Perguntado se ele tinha confiança de que a Mercedes se recuperaria, Lowe disse: "Você pode ou não chegar lá. Pode piorar. Essa é a natureza do esporte e é por isso que é tão fascinante observar o surgimento e o desaparecimento de campeões".

"Impérios se erguem e caem, e eu sempre achei que a F1 era um pouco assim, um pouco como os romanos e os gregos. Há muitos componentes para isso e a complacência pode ser um deles, aliás, e vimos isso com os romanos".

Lewis Hamilton, Mercedes F1 W15

Lewis Hamilton, Mercedes F1 W15

Foto de: Zak Mauger / Motorsport Images

"Ficamos muito felizes em 1992, na Williams, por termos vencido a McLaren, que parecia imbatível há alguns anos, e quando você sai e os vence, não consegue acreditar, mas algo mudou e muitas coisas podem contribuir para isso."
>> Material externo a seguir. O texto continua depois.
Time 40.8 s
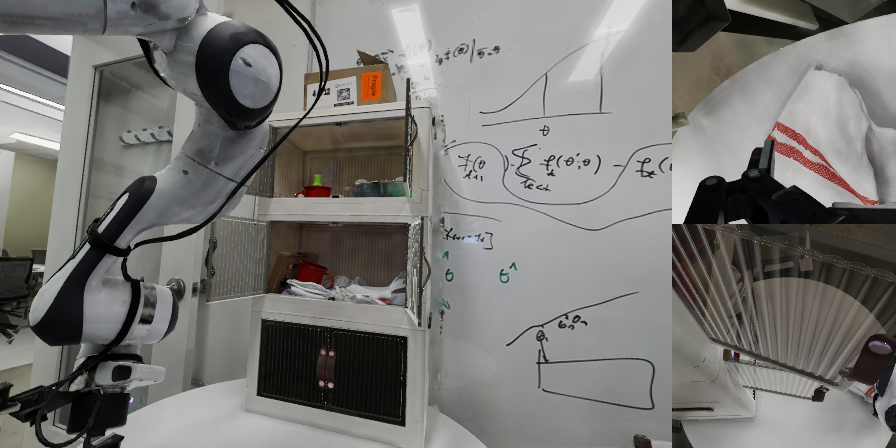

Lowe avalia que a próxima grande revisão de regras, em 2026, pode oferecer à Mercedes a oportunidade de que ela precisa para retornar à sua antiga glória.

"Os regulamentos de 2026 serão uma perturbação que a Mercedes está ansiosa para ver se pode perturbar o status quo", acrescentou Lowe.

"Mas, infelizmente, a fórmula atual tem muito a ver com a otimização em um nível micro, além de algumas estruturas básicas que você escolhe, copia ou evolui, e então se trata de otimização, e é muito difícil fazer mudanças drásticas dentro desse espaço".